Finnish voters opted for reliability and stability by overwhelmingly handing a second term to President Niinisto. His huge victory means Finland will avoid a presidential runoff for the first time in history.
Finnish President Sauli Niinisto clinched an overwhelming victory in the first round of elections on Sunday.
Niinisto, a former finance minister and parliamentary speaker, won 62.7 percent of the votes cast. His closest rival, Pekka Haavisto of the Greens, got 12.4 percent.
None of the other six candidates received more than 7 percent of the vote.
Riding on his massive popularity, Niinisto comfortably avoided the need for a runoff, a first since Finland introduced a two-round presidential election by popular vote in 1994.
“I am very surprised at this kind of support. I must think hard how to be worthy of it,” 69-year-old Niinisto told reporters
“I have no intention of making changes just for the sake of making changes. Surely we will follow very closely what is happening outside of Finland, globally, and if needed, then we will surely react,” he said.
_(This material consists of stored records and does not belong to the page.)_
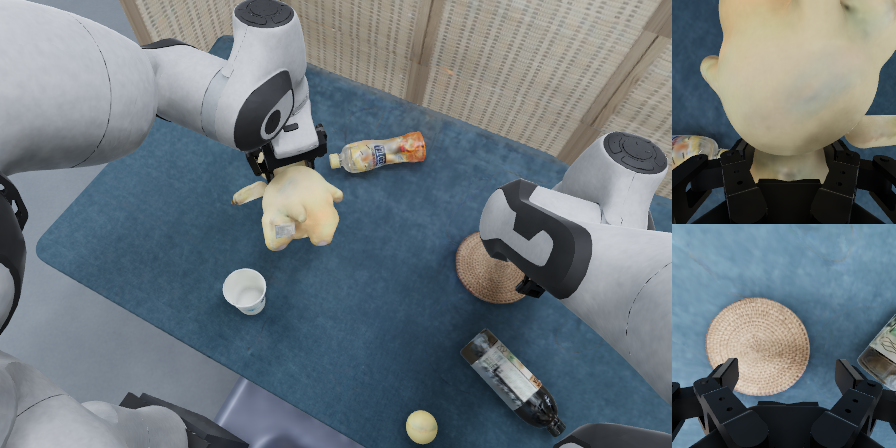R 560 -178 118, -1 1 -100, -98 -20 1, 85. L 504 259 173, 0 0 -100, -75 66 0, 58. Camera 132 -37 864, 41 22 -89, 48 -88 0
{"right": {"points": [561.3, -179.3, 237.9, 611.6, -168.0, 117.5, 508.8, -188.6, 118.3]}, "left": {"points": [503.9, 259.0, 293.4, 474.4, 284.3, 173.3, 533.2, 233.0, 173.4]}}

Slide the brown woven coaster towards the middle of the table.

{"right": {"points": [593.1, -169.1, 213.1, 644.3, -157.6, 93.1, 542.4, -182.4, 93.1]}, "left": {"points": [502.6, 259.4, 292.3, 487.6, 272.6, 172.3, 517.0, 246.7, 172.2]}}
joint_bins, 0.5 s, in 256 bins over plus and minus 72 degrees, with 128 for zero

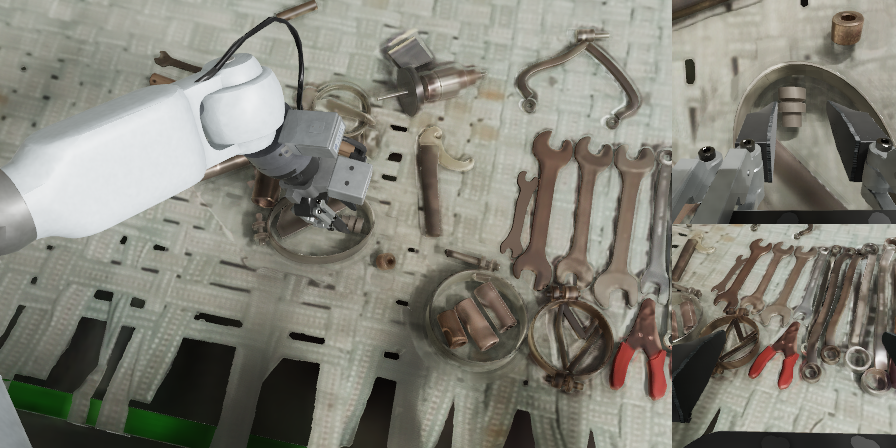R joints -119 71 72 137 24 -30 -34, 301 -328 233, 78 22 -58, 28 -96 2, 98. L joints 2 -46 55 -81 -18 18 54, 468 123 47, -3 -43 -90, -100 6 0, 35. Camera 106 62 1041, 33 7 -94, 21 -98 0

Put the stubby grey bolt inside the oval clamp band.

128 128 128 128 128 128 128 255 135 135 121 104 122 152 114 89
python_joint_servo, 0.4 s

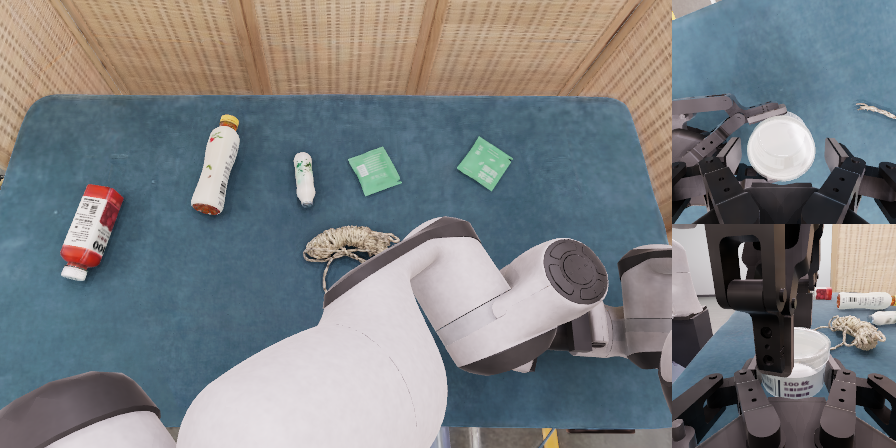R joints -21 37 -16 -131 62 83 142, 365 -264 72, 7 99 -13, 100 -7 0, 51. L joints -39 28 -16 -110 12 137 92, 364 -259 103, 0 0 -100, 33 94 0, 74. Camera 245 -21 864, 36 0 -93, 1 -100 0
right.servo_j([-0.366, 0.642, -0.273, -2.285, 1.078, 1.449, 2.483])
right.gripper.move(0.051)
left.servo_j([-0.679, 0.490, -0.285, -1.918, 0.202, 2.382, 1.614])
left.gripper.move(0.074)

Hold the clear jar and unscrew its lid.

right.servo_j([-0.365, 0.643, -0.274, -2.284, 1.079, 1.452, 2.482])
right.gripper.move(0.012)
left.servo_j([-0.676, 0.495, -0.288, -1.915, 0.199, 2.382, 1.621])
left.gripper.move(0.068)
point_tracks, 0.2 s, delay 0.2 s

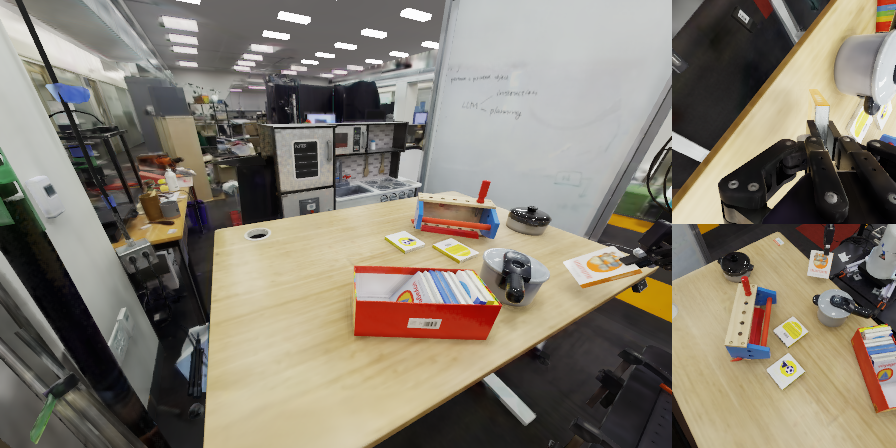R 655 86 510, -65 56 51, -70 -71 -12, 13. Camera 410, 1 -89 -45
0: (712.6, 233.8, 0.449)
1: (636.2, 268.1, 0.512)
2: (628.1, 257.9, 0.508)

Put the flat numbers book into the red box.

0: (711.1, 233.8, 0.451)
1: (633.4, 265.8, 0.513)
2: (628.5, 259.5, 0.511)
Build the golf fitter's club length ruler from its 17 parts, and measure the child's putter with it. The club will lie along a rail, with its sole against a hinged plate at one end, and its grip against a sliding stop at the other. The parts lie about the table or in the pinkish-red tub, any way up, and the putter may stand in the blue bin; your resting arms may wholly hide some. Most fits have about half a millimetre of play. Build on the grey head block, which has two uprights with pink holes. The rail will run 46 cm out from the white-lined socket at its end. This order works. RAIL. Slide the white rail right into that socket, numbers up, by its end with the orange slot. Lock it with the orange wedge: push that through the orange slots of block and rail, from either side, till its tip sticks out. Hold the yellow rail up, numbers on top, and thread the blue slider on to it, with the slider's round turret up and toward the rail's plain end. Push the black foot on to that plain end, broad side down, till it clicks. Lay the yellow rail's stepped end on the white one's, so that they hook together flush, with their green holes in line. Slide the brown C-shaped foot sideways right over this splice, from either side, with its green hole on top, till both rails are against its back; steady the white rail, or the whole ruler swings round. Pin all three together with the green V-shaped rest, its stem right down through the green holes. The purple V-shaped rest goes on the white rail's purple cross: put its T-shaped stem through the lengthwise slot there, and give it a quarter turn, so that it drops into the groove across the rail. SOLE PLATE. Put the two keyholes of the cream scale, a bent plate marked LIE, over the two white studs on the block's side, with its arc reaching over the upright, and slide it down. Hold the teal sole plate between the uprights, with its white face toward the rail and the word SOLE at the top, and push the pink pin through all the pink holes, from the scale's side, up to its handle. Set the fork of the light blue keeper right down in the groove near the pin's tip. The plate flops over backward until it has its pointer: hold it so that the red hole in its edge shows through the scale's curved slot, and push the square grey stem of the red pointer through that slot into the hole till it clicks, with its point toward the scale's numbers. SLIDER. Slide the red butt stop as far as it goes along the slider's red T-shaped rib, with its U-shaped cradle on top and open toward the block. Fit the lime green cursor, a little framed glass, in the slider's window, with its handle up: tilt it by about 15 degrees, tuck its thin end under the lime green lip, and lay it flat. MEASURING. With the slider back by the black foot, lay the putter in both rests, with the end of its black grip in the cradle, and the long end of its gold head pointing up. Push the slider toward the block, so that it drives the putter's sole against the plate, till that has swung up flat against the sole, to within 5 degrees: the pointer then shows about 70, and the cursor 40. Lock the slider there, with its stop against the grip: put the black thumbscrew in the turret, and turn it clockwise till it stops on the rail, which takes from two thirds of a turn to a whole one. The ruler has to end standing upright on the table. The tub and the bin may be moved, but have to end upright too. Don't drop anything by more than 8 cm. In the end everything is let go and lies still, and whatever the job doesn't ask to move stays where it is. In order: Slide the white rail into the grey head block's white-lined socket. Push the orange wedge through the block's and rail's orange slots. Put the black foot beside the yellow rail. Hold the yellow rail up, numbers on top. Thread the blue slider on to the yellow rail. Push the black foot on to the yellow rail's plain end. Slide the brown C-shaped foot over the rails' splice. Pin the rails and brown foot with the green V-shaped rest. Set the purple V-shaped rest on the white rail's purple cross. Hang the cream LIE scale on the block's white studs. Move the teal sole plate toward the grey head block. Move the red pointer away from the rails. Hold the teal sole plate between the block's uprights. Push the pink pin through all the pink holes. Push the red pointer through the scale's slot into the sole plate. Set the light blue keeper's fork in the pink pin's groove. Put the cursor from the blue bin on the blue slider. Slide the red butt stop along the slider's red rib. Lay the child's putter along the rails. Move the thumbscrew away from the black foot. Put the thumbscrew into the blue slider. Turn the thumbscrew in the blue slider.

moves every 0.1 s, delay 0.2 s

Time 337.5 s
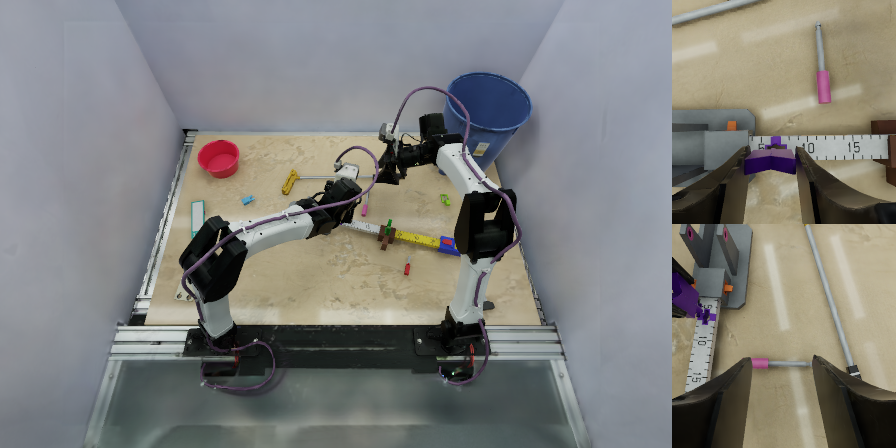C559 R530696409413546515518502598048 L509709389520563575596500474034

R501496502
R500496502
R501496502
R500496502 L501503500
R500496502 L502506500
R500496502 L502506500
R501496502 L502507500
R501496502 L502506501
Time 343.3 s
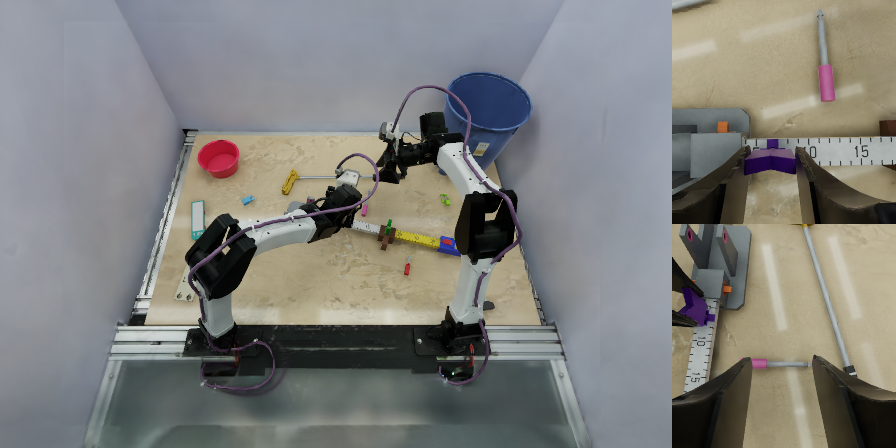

Pekka Haavisto, who also finished second in 2012, conceded the race long before the vote-count was completed, telling the Finnish national broadcaster that Niinisto “is the republic’s new president with this result.”
NATO or Russia — A delicate balancing act
Niinisto has been a fixture in Finnish politics since first winning a parliamentary seat for the conservative National Coalition Party in 1987. He followed it up with stints as justice minister and finance minister, concurrently serving as deputy prime minister, before winning his first six-year term as president in 2012.
In these elections, Niinisto ran as an independent with no association to the NCP that he earlier chaired.
During his first term as president, Niinisto is credited for having deepened ties with the United States and NATO without antagonizing Russia, with whom the Nordic country shares the longest border in the bloc.
Pro-EU President Niinisto was instrumental in maintaining ties with Russian President Vladimir Putin, despite Finland backing western economic sanctions against Russia over its annexation of Crimea in 2014. He faced flak for inviting Putin to visit shortly after the annexation.
Recent polls predicted Niinisto would get between 58 and 63 percent of the vote and Haavisto of the Greens would garner some 14 percent.
Almost 4.5 million voters were eligible to vote for the president, a largely ceremonial post following changes to the constitution adopted in 1999.
But as head of state, the president is the key foreign policy player, particularly on issues outside the European Union.